Let $k$ be a field, $\overline{k}$ its algebraic closure, and $A$ an abelian variety defined over $k$, of dimension $g$. For each integer $m \ge 1$, let $A_m$ denote the group of elements $a \in A(\overline{k})$ such that $ma = 0$. let $l$ be a prime number different from the characteristic of $k$, and let $T_l(A)$ denote the projective limit of the groups $A_{l^n}$ with respect to the maps $A_{l^{n + 1}} \to A_{l^n}$ which are induced by multiplication by $l$. It is well known that $T_l(A)$ is a free module of rank $2g$ over the ring $\mathbb{Z}_l$ of $l$-adic integers. The group $G = \text{Gal}(\overline{k}/k)$ operators on $T_l(A)$.

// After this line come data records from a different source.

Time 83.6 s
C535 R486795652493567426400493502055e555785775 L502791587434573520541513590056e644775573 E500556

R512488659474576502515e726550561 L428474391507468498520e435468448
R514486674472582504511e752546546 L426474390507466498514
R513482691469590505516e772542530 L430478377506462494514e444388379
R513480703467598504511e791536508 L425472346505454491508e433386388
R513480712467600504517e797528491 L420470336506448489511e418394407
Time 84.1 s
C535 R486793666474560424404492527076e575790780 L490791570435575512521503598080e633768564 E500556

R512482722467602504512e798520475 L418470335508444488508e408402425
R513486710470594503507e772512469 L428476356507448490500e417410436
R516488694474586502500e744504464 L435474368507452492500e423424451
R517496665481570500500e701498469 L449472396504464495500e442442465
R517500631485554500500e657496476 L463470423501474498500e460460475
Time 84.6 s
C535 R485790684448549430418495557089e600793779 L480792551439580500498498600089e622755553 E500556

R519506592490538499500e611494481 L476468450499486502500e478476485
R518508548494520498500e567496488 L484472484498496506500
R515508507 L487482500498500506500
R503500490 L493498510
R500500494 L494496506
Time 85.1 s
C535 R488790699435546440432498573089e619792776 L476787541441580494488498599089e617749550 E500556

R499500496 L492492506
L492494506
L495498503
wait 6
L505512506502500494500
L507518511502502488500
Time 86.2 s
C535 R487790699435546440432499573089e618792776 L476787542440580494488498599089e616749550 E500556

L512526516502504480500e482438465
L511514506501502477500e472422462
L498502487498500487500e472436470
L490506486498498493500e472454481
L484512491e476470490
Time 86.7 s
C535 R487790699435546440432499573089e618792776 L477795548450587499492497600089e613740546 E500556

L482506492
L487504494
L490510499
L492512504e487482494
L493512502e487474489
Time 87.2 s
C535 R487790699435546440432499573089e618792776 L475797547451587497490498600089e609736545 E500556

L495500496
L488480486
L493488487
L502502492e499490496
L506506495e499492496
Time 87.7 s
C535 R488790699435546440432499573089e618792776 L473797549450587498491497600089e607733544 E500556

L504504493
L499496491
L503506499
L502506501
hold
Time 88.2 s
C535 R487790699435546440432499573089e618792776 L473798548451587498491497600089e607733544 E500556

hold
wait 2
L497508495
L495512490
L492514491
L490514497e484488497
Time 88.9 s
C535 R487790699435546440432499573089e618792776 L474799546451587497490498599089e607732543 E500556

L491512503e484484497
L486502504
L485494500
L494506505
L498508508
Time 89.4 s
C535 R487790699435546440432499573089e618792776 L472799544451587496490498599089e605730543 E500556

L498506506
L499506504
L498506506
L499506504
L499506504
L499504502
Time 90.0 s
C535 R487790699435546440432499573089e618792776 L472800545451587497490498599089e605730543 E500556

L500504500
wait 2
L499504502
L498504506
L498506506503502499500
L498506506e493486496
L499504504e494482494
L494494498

Let $A'$ and $A^{\prime\prime}$ be abelian varieties defined over $k$. The group $\text{Hom}_k(A', A^{\prime\prime})$ of homomorphisms of $A'$ into $A^{\prime\prime}$ defined over $k$ is $\mathbb{Z}$-free, and the canonical map$$\mathbb{Z}_\ell \otimes \text{Hom}_k(A', A^{\prime\prime}) \to \text{Hom}_G(T_l(A'), T_l(A^{\prime\prime}))\tag*{$(1)$}$$is injective.

Theorem (Tate, 1966).If $k$ is finite, the map $(1)$ is bijective.

**Question.** Could anybody supply an outline of Tate's proof of this theorem and contribute their intuition as to why such a result is true?